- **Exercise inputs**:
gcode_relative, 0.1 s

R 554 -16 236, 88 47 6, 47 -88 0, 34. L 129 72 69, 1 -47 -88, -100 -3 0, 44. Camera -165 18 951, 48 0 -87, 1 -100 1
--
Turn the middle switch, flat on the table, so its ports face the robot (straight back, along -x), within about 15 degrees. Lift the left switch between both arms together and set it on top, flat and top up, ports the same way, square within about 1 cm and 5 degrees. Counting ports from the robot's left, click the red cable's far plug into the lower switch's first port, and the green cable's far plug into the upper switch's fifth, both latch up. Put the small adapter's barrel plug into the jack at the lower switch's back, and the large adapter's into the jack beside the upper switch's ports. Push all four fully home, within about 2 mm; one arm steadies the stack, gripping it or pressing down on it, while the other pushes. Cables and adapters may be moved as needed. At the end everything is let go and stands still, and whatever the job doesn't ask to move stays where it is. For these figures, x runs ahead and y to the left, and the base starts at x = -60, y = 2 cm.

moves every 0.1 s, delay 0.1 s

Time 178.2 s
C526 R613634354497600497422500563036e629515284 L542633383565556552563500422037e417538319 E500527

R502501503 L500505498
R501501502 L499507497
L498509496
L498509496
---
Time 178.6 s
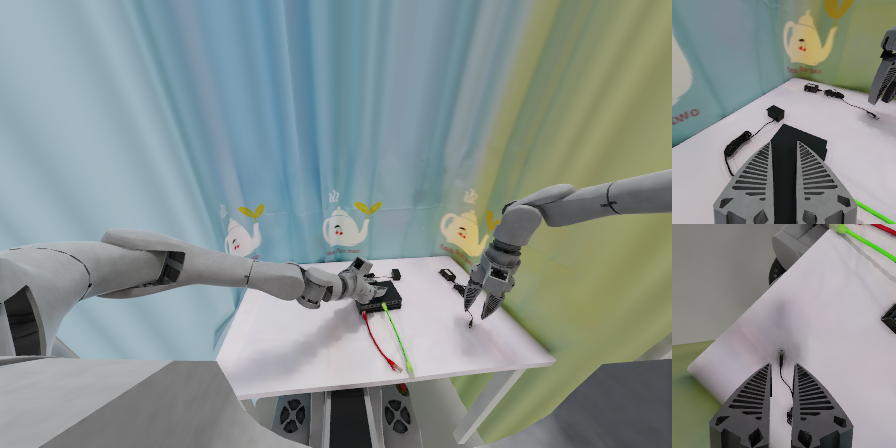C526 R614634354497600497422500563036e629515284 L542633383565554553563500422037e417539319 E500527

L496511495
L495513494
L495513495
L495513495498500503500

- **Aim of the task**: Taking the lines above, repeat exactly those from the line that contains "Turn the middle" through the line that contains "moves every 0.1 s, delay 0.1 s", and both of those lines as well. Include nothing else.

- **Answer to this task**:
Turn the middle switch, flat on the table, so its ports face the robot (straight back, along -x), within about 15 degrees. Lift the left switch between both arms together and set it on top, flat and top up, ports the same way, square within about 1 cm and 5 degrees. Counting ports from the robot's left, click the red cable's far plug into the lower switch's first port, and the green cable's far plug into the upper switch's fifth, both latch up. Put the small adapter's barrel plug into the jack at the lower switch's back, and the large adapter's into the jack beside the upper switch's ports. Push all four fully home, within about 2 mm; one arm steadies the stack, gripping it or pressing down on it, while the other pushes. Cables and adapters may be moved as needed. At the end everything is let go and stands still, and whatever the job doesn't ask to move stays where it is. For these figures, x runs ahead and y to the left, and the base starts at x = -60, y = 2 cm.

moves every 0.1 s, delay 0.1 s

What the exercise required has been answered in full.